First, I realize that I had become somewhat addicted to the blatant sexual attention that I had been getting from my various guys wanting to be in my rotation. It's not even so much about wanting or needing to be with someone as just knowing that I have the option to if and when I so choose. Basically, I'm spoiled and a tad insecure so knowing that I have options makes me feel better.
I have basically dropped communication with all of them except Secret Agent Man who actually has potential to be something besides recreation, The Man, who is more of a friend than someone I date now, and T, who is still a friend despite our "had to be done" question answering hook up.

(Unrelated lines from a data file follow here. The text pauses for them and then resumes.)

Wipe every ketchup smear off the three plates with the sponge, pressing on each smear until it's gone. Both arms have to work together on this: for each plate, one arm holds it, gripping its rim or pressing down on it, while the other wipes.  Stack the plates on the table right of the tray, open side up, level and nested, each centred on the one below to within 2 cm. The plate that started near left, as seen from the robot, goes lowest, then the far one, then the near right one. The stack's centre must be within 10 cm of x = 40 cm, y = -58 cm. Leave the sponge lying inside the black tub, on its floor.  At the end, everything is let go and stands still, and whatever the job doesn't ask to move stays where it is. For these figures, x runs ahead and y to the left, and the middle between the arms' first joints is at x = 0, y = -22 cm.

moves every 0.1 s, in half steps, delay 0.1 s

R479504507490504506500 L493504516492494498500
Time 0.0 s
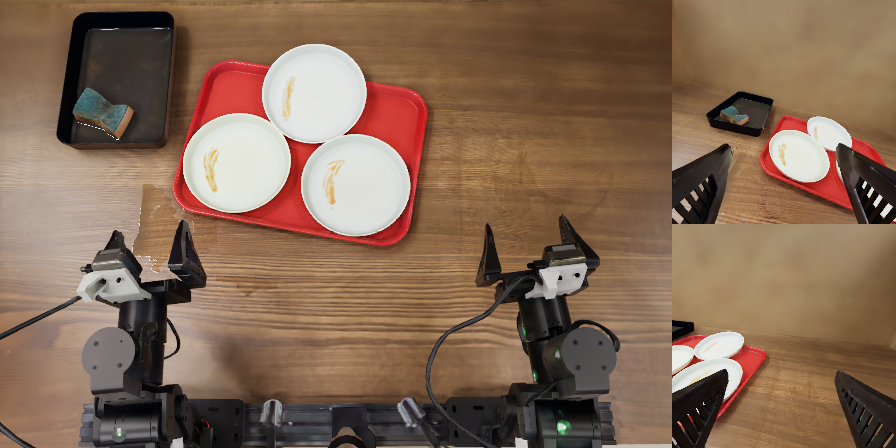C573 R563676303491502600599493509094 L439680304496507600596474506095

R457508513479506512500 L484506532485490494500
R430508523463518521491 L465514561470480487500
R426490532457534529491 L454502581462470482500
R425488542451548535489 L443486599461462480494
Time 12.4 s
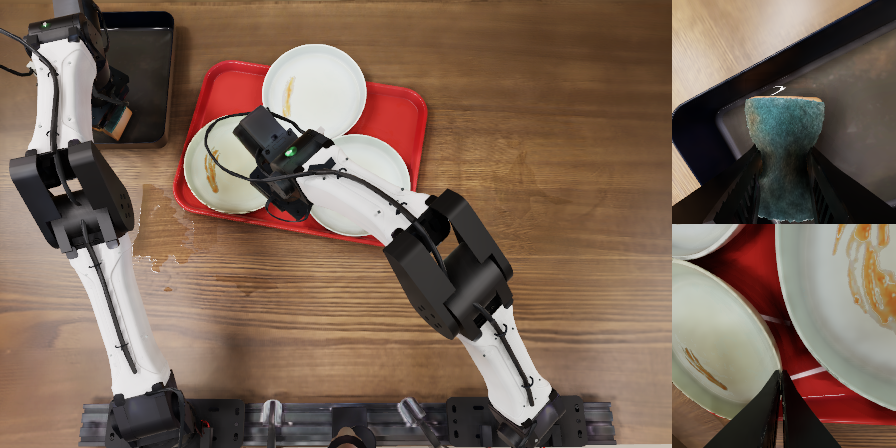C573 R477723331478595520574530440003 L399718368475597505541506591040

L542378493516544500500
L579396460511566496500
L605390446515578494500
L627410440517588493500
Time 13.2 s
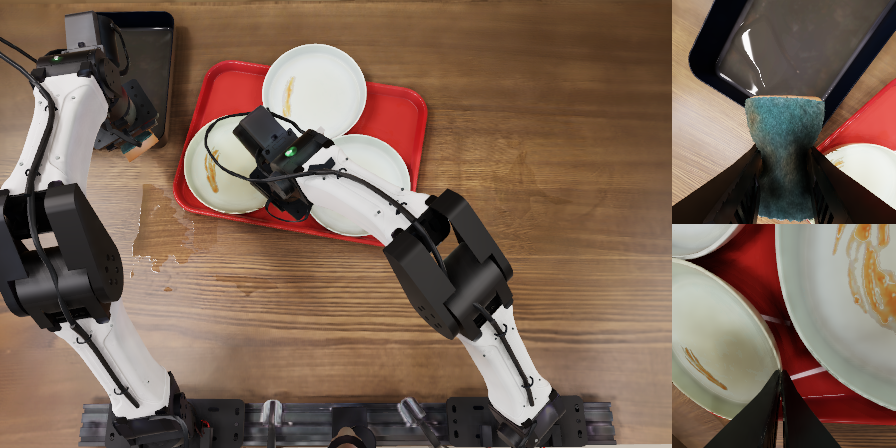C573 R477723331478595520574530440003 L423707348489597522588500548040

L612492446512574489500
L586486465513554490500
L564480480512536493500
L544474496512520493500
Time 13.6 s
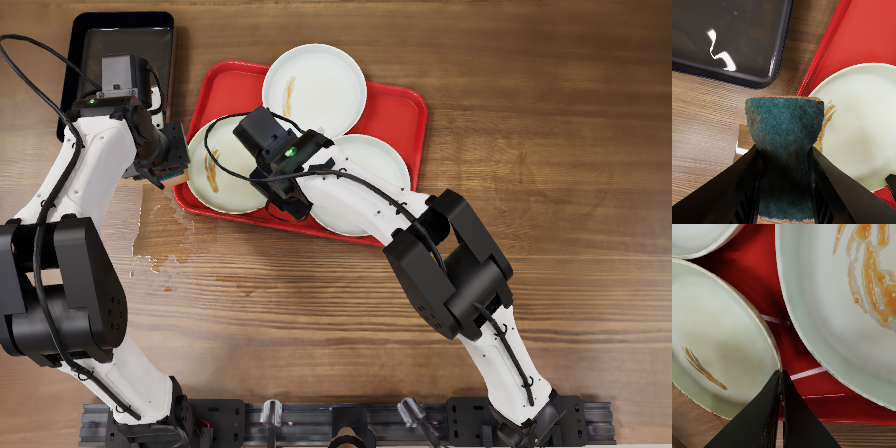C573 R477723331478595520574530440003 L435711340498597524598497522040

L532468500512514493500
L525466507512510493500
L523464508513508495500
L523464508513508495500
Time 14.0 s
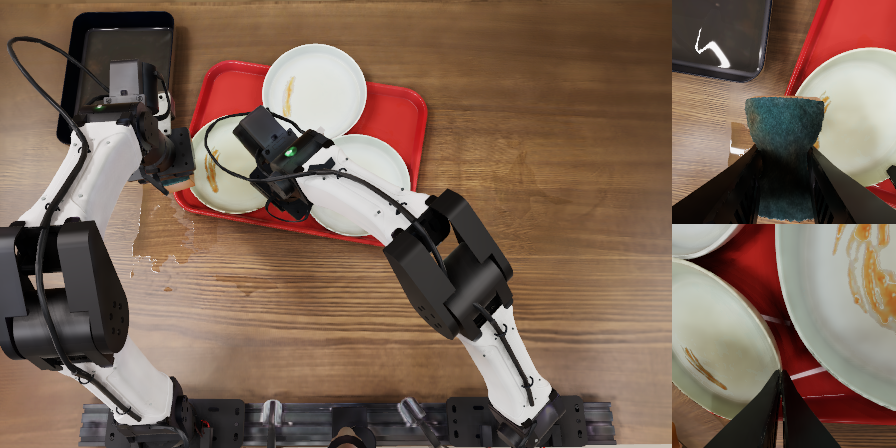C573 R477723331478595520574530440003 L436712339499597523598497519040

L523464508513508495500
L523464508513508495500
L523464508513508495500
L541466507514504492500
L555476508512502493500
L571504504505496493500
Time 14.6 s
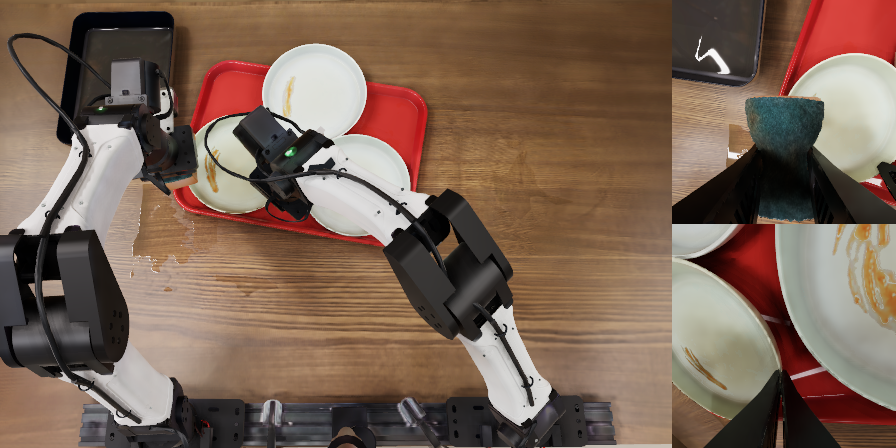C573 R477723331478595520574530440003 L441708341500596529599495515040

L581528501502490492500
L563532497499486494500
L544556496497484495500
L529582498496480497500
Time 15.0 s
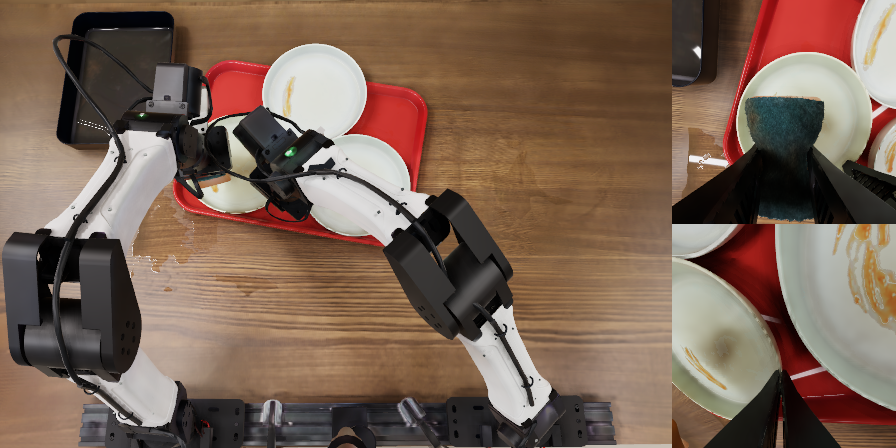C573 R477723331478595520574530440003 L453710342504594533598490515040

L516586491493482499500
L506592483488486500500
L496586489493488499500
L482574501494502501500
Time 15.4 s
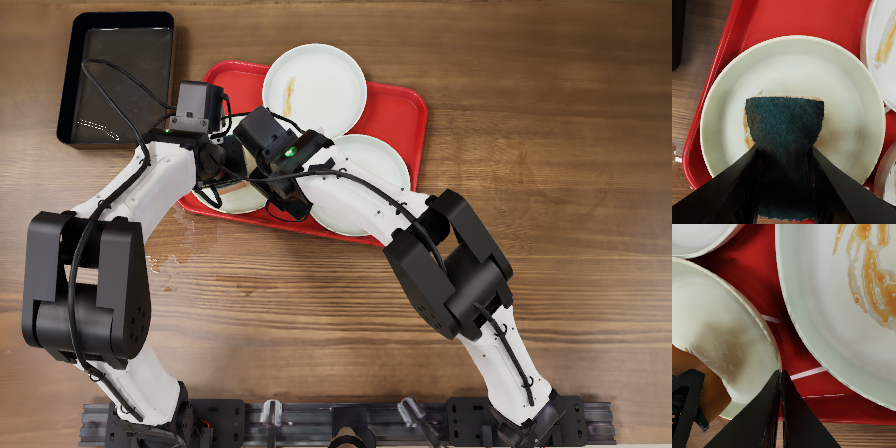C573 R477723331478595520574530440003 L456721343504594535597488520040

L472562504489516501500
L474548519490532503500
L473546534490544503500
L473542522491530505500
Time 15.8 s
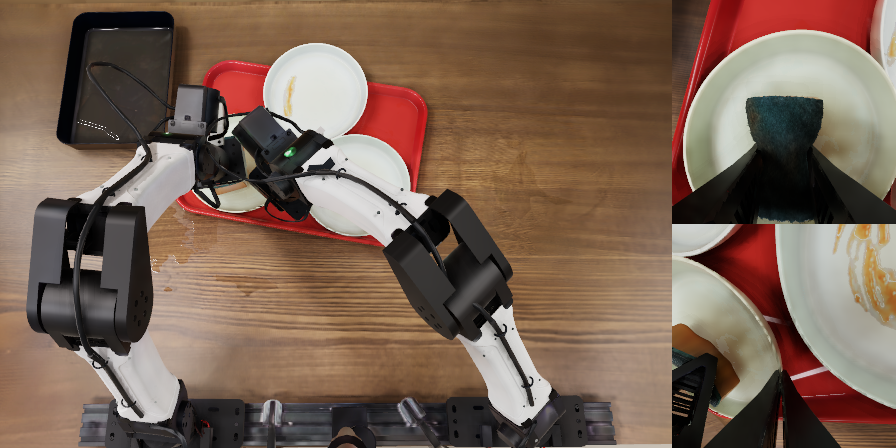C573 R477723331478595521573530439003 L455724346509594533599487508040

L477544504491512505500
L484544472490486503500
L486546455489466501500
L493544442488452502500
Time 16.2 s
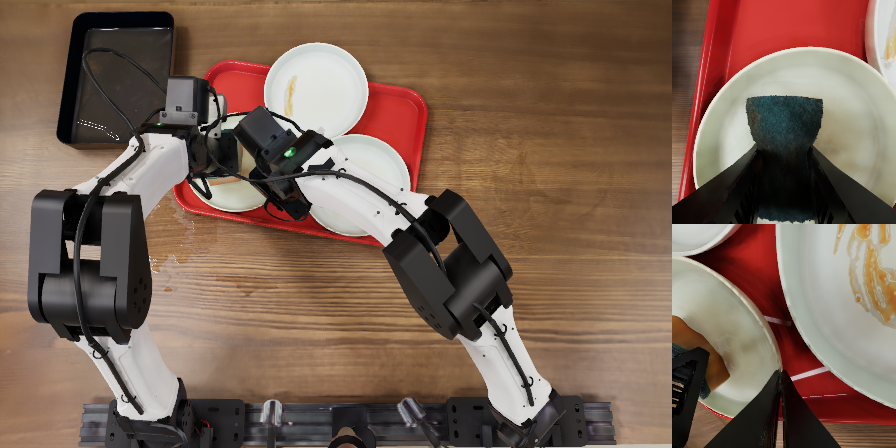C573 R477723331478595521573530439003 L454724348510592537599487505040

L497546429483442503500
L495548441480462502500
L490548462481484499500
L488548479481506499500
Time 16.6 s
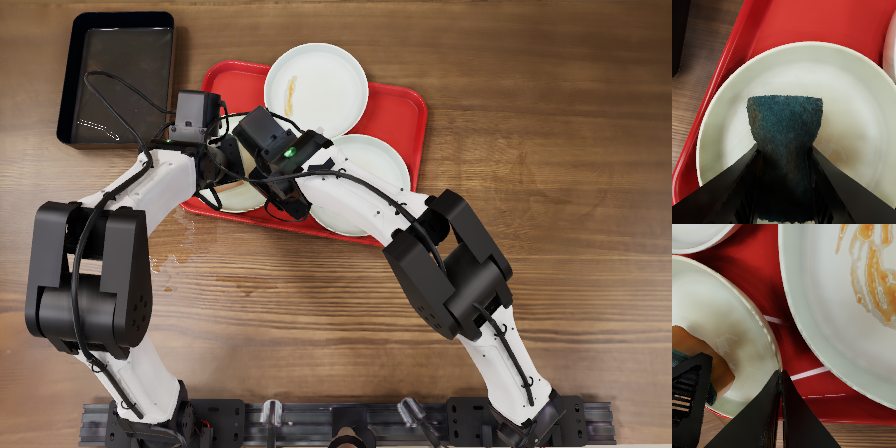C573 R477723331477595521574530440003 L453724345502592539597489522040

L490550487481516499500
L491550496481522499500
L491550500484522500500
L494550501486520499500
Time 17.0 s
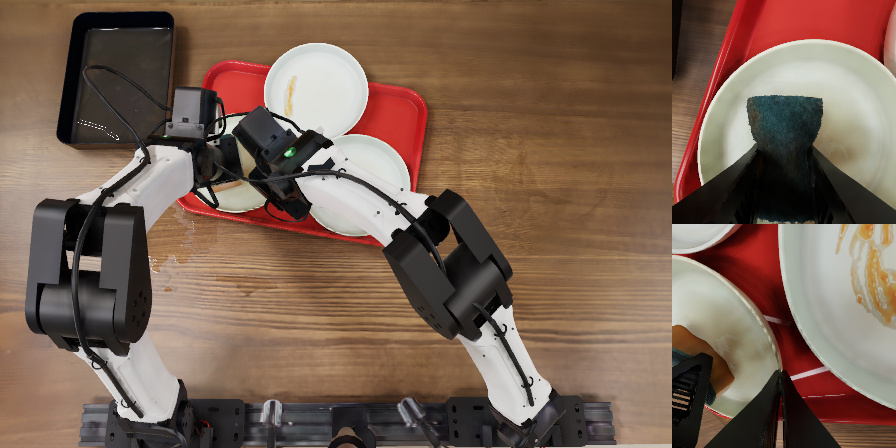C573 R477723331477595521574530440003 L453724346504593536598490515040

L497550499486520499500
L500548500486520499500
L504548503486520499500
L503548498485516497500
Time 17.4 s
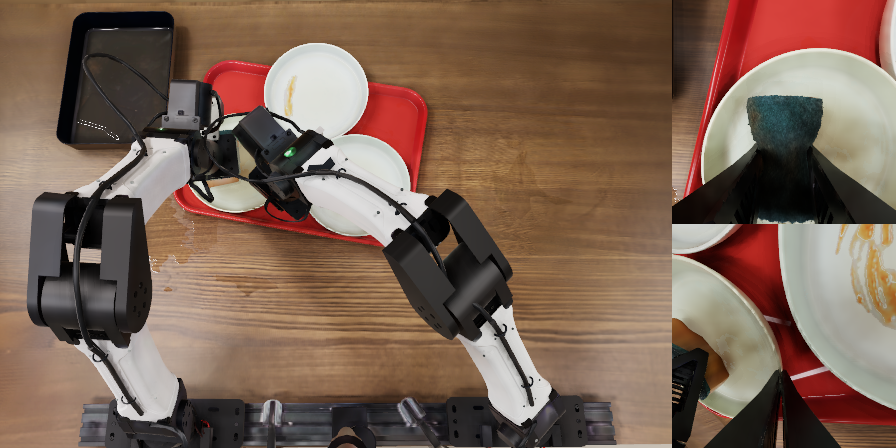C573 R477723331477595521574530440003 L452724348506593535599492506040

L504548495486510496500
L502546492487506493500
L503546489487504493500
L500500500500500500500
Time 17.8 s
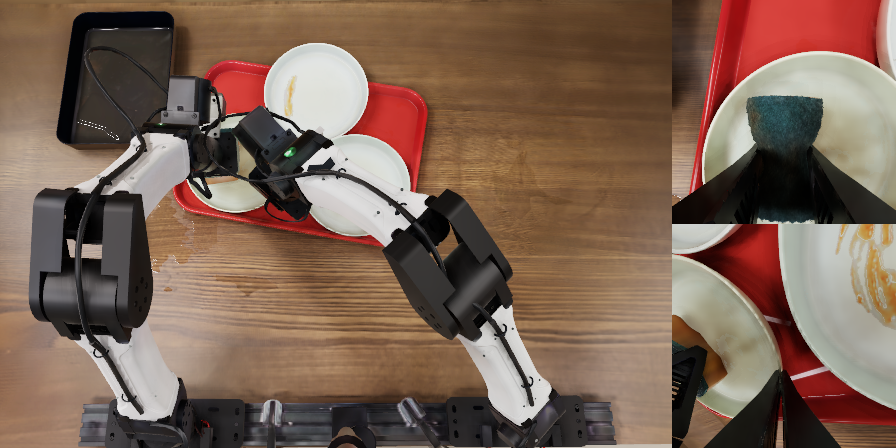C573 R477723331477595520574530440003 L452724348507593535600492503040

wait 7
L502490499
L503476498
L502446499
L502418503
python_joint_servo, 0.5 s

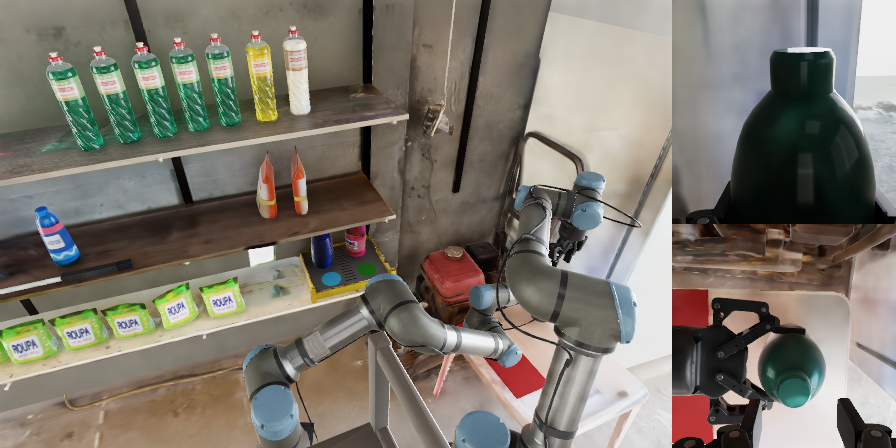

And I am OK with this. I'm not looking for anything else from anyone else at this point. But, if I am really honest, I miss the excitement of looking for something new, feeling out someone, what they want, what they like, etc. I had gotten really good at that part and to take myself out of the game like this has me feeling a bit bored.
I'm hoping that feeling of "I'm missing something fun" passes soon, and I am sure it will as I find a deeper and more meaningful relationship with someone. If I can even still do that. I have my doubts at this point. I am really good at being detached.
So there you have it kids, my moment of reflection for the day. Hopefully I'm not boring the shit out of you with my lack of shenanigans but if I am? Oh well, too bad!